= Frank Jewett Mather =

American art critic and educator

Frank Jewett Mather Jr. (6 July 1868 – 11 November 1953) was an American art critic and professor. He was the first "modernist" (i.e., post-classicist) professor at the Department of Art and Archaeology, Princeton University. He was a direct descendant of Richard Mather a Puritan minister in 17th century Boston.

== Biography ==
He was born in Deep River, Connecticut, to parents Caroline Arms Graves and lawyer Frank Jewett Mather, Sr. (1835–1929). Mather graduated from Williams College in 1889 and from Johns Hopkins with a Ph. D. in 1892 in English philology and literature. Additionally he studied also at Berlin and at the Ecole des Hautes Etudes, Paris.
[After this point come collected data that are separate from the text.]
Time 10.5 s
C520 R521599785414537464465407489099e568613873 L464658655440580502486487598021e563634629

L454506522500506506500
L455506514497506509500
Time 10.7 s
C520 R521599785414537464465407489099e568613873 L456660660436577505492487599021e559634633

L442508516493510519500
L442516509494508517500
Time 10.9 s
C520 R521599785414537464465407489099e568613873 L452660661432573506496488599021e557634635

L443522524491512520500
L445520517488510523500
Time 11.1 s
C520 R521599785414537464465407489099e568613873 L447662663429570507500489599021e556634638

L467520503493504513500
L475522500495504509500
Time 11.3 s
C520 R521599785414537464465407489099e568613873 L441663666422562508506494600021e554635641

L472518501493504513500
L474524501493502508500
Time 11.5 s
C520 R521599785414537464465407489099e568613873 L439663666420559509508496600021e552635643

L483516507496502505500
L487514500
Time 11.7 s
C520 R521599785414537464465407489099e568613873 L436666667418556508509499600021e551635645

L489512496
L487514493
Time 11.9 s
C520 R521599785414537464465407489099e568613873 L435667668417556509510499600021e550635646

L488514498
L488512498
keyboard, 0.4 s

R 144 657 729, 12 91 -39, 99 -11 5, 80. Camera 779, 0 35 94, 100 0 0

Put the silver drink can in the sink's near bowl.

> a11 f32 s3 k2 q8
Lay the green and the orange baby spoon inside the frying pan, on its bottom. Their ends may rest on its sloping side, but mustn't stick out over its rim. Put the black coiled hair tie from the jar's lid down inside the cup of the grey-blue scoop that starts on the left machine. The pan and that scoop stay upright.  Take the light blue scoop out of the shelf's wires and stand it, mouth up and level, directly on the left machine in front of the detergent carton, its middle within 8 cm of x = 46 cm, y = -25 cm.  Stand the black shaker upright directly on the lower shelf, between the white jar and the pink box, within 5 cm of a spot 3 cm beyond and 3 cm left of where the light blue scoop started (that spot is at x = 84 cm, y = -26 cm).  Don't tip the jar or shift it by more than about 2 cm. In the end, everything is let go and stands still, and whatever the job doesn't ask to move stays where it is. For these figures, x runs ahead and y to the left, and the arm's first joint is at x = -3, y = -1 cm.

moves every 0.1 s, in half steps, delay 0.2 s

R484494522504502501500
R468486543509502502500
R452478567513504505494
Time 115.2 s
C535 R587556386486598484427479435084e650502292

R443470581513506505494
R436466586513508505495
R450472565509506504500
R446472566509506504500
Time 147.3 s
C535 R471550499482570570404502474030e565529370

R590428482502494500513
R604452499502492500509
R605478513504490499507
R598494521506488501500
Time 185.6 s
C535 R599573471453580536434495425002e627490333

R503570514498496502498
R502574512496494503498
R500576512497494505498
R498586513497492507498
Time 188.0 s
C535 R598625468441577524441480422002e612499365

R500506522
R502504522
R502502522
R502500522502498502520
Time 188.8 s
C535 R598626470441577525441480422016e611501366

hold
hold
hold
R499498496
From 1893 to 1900 he served as instructor and assistant professor of English and Romance languages at Williams College. In 1910, he became professor of art and archaeology at Princeton. From 1922 to 1946 he was the director of Princeton University's art museum.

Mather was elected to the American Academy of Arts and Sciences in 1931 and the American Philosophical Society in 1940.

Mather was an editorial writer for the New York Evening Post and assistant editor of The Nation (1901–1906) and art critic for the Post (1905–1906; 1910–1911); from 1904 to 1906 was American editor of The Burlington Magazine; contributed frequently, chiefly on art subjects, to The Nation, The Burlington Magazine, Art and Progress, and other periodicals. He became editor of Art Studies in 1923.

== Publications ==
- Mather, Frank Jewett (1892). "The Conditional Sentence in Anglo-Saxon"
- Mather, Frank Jewett (1912). "Homer Martin, Poet in Landscape"
- McComb, Arthur (1924). "Art Studies: Medieval, Renaissance and Modern"
- The Collectors (1912), a volume of short stories
- Estimates in Art (1916)
- The Portraits of Dante (1921)
- A History of Italian Painting (1923)
- Modern Painting: 1664-1914 (1927)
- Western European Painting of the Renaissance (1939)

==Frank Jewett Mather Award==
Since 1963, the College Art Association (CAA) has presented an annual award for art journalism named in Mather's honor. The award is for "significant published art criticism that has appeared in publication in a one-year period".